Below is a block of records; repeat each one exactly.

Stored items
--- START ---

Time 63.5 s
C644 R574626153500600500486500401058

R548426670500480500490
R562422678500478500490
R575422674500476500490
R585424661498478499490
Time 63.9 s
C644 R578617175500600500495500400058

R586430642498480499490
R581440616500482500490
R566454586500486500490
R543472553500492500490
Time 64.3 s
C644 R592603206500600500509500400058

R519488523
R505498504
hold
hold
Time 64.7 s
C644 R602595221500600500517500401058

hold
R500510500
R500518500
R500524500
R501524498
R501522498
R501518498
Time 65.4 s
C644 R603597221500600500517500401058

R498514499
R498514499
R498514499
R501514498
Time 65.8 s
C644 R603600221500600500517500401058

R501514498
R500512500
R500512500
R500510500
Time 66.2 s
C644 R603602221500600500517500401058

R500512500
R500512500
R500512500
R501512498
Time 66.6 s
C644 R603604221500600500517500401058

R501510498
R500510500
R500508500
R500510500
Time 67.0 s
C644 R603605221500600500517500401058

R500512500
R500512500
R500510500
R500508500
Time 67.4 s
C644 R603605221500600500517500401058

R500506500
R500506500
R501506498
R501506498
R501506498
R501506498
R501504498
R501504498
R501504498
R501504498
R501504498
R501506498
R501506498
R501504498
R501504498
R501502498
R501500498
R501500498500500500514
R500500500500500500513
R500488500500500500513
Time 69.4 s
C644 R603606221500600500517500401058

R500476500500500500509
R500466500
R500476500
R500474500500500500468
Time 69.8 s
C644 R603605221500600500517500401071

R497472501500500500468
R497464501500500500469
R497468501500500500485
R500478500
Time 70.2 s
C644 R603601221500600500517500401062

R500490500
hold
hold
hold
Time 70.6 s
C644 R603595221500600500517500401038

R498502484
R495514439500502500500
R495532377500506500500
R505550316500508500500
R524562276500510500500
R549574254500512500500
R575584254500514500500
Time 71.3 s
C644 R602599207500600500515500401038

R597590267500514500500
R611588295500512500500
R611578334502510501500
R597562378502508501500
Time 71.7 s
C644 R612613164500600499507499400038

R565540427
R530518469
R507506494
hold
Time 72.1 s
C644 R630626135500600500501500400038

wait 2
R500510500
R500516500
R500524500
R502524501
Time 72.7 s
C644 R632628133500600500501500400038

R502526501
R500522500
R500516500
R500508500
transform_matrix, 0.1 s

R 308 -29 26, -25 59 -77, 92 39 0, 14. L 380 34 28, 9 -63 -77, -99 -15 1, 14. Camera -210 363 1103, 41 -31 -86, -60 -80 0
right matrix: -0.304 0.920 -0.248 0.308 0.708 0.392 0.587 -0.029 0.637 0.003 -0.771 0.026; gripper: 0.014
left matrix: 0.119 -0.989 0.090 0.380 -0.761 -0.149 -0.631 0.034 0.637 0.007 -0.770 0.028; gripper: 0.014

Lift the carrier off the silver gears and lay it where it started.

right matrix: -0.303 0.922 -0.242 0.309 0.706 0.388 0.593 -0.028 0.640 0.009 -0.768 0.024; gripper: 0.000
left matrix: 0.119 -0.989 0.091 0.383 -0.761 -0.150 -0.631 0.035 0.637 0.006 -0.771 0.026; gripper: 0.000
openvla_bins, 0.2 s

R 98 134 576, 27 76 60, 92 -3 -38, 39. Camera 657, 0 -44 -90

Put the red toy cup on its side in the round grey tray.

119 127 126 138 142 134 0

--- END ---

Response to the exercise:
Time 63.5 s
C644 R574626153500600500486500401058

R548426670500480500490
R562422678500478500490
R575422674500476500490
R585424661498478499490
Time 63.9 s
C644 R578617175500600500495500400058

R586430642498480499490
R581440616500482500490
R566454586500486500490
R543472553500492500490
Time 64.3 s
C644 R592603206500600500509500400058

R519488523
R505498504
hold
hold
Time 64.7 s
C644 R602595221500600500517500401058

hold
R500510500
R500518500
R500524500
R501524498
R501522498
R501518498
Time 65.4 s
C644 R603597221500600500517500401058

R498514499
R498514499
R498514499
R501514498
Time 65.8 s
C644 R603600221500600500517500401058

R501514498
R500512500
R500512500
R500510500
Time 66.2 s
C644 R603602221500600500517500401058

R500512500
R500512500
R500512500
R501512498
Time 66.6 s
C644 R603604221500600500517500401058

R501510498
R500510500
R500508500
R500510500
Time 67.0 s
C644 R603605221500600500517500401058

R500512500
R500512500
R500510500
R500508500
Time 67.4 s
C644 R603605221500600500517500401058

R500506500
R500506500
R501506498
R501506498
R501506498
R501506498
R501504498
R501504498
R501504498
R501504498
R501504498
R501506498
R501506498
R501504498
R501504498
R501502498
R501500498
R501500498500500500514
R500500500500500500513
R500488500500500500513
Time 69.4 s
C644 R603606221500600500517500401058

R500476500500500500509
R500466500
R500476500
R500474500500500500468
Time 69.8 s
C644 R603605221500600500517500401071

R497472501500500500468
R497464501500500500469
R497468501500500500485
R500478500
Time 70.2 s
C644 R603601221500600500517500401062

R500490500
hold
hold
hold
Time 70.6 s
C644 R603595221500600500517500401038

R498502484
R495514439500502500500
R495532377500506500500
R505550316500508500500
R524562276500510500500
R549574254500512500500
R575584254500514500500
Time 71.3 s
C644 R602599207500600500515500401038

R597590267500514500500
R611588295500512500500
R611578334502510501500
R597562378502508501500
Time 71.7 s
C644 R612613164500600499507499400038

R565540427
R530518469
R507506494
hold
Time 72.1 s
C644 R630626135500600500501500400038

wait 2
R500510500
R500516500
R500524500
R502524501
Time 72.7 s
C644 R632628133500600500501500400038

R502526501
R500522500
R500516500
R500508500
transform_matrix, 0.1 s

R 308 -29 26, -25 59 -77, 92 39 0, 14. L 380 34 28, 9 -63 -77, -99 -15 1, 14. Camera -210 363 1103, 41 -31 -86, -60 -80 0
right matrix: -0.304 0.920 -0.248 0.308 0.708 0.392 0.587 -0.029 0.637 0.003 -0.771 0.026; gripper: 0.014
left matrix: 0.119 -0.989 0.090 0.380 -0.761 -0.149 -0.631 0.034 0.637 0.007 -0.770 0.028; gripper: 0.014

Lift the carrier off the silver gears and lay it where it started.

right matrix: -0.303 0.922 -0.242 0.309 0.706 0.388 0.593 -0.028 0.640 0.009 -0.768 0.024; gripper: 0.000
left matrix: 0.119 -0.989 0.091 0.383 -0.761 -0.150 -0.631 0.035 0.637 0.006 -0.771 0.026; gripper: 0.000
openvla_bins, 0.2 s

R 98 134 576, 27 76 60, 92 -3 -38, 39. Camera 657, 0 -44 -90

Put the red toy cup on its side in the round grey tray.

119 127 126 138 142 134 0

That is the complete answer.